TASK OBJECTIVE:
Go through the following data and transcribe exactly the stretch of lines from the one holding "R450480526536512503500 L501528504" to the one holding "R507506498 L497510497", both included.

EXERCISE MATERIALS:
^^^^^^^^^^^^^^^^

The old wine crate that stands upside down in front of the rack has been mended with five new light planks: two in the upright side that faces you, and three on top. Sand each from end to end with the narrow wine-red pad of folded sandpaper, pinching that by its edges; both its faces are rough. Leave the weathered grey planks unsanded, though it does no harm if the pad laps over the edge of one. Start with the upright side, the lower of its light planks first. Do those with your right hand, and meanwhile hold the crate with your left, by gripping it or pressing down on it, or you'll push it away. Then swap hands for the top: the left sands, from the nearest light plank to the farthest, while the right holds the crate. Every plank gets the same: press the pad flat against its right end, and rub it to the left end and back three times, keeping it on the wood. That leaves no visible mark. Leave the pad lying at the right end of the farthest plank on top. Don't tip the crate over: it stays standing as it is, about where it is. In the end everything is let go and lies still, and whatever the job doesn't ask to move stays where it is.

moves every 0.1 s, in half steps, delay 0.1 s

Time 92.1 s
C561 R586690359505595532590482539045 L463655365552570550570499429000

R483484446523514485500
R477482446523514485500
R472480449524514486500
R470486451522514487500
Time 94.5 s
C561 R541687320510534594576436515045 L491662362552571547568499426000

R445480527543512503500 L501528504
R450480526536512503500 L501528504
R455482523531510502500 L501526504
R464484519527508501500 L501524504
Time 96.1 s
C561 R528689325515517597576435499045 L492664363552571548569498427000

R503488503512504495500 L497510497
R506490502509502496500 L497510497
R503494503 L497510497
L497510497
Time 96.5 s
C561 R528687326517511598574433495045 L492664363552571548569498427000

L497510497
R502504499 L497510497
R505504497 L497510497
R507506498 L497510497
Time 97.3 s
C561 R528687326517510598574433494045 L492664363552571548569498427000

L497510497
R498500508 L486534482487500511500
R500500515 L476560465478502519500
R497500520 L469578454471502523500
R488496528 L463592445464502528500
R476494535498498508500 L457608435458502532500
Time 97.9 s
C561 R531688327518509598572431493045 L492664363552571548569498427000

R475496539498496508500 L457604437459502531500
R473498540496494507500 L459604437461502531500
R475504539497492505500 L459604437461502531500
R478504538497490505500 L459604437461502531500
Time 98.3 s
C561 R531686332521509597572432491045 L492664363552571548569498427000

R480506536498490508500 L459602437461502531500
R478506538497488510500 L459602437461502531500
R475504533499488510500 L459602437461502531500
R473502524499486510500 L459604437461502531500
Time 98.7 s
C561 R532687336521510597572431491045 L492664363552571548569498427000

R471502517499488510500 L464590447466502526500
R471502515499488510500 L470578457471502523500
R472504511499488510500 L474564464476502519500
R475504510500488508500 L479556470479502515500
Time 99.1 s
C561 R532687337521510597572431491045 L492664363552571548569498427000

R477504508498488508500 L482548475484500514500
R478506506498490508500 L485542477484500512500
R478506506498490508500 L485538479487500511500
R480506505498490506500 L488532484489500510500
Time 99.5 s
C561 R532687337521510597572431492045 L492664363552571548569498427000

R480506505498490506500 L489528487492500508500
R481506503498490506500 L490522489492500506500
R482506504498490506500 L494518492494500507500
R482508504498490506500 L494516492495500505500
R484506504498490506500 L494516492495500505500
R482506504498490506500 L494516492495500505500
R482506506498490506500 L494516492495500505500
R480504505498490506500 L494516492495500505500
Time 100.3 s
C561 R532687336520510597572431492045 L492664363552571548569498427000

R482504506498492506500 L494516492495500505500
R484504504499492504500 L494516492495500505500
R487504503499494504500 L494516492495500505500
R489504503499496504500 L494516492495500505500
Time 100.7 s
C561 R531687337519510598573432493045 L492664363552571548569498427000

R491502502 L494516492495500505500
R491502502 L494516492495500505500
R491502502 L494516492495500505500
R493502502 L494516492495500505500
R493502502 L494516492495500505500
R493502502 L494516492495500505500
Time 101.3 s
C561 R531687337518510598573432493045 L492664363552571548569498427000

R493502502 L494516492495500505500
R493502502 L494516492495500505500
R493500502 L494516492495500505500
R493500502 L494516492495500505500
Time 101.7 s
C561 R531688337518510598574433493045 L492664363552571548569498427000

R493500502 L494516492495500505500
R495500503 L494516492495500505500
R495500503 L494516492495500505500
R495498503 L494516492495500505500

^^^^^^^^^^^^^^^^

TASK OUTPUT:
R450480526536512503500 L501528504
R455482523531510502500 L501526504
R464484519527508501500 L501524504
Time 96.1 s
C561 R528689325515517597576435499045 L492664363552571548569498427000

R503488503512504495500 L497510497
R506490502509502496500 L497510497
R503494503 L497510497
L497510497
Time 96.5 s
C561 R528687326517511598574433495045 L492664363552571548569498427000

L497510497
R502504499 L497510497
R505504497 L497510497
R507506498 L497510497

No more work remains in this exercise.